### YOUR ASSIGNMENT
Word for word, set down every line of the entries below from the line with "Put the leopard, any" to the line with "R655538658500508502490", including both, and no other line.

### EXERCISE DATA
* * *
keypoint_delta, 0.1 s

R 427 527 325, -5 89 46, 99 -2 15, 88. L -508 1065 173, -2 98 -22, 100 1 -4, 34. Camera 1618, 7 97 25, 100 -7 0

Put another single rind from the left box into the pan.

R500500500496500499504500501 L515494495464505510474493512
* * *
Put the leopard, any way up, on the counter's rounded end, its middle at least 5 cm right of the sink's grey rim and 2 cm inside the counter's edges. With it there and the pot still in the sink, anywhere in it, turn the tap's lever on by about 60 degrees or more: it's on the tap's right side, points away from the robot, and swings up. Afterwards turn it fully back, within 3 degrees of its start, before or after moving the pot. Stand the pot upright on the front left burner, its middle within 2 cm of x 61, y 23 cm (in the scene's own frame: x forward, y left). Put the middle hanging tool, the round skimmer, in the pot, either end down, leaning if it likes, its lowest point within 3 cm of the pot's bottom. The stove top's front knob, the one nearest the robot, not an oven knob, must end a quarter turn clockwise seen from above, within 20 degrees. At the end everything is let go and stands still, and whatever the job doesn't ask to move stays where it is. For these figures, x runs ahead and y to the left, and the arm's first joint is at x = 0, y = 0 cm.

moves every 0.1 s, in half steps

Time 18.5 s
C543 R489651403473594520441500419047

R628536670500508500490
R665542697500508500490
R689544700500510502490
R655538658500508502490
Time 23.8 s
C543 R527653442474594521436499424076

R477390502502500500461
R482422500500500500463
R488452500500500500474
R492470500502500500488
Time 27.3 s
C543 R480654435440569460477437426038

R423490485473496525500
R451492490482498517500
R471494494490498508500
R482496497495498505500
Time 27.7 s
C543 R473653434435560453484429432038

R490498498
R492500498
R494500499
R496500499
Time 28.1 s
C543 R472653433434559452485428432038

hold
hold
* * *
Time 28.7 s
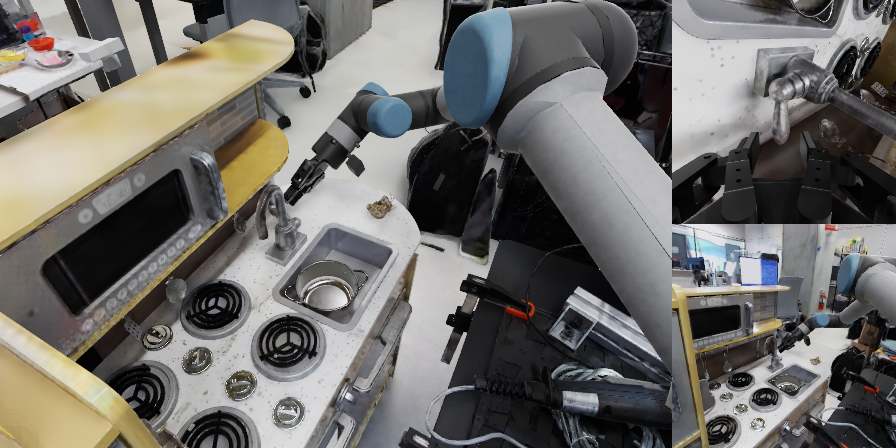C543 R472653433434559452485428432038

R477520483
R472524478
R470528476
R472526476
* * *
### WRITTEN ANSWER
Put the leopard, any way up, on the counter's rounded end, its middle at least 5 cm right of the sink's grey rim and 2 cm inside the counter's edges. With it there and the pot still in the sink, anywhere in it, turn the tap's lever on by about 60 degrees or more: it's on the tap's right side, points away from the robot, and swings up. Afterwards turn it fully back, within 3 degrees of its start, before or after moving the pot. Stand the pot upright on the front left burner, its middle within 2 cm of x 61, y 23 cm (in the scene's own frame: x forward, y left). Put the middle hanging tool, the round skimmer, in the pot, either end down, leaning if it likes, its lowest point within 3 cm of the pot's bottom. The stove top's front knob, the one nearest the robot, not an oven knob, must end a quarter turn clockwise seen from above, within 20 degrees. At the end everything is let go and stands still, and whatever the job doesn't ask to move stays where it is. For these figures, x runs ahead and y to the left, and the arm's first joint is at x = 0, y = 0 cm.

moves every 0.1 s, in half steps

Time 18.5 s
C543 R489651403473594520441500419047

R628536670500508500490
R665542697500508500490
R689544700500510502490
R655538658500508502490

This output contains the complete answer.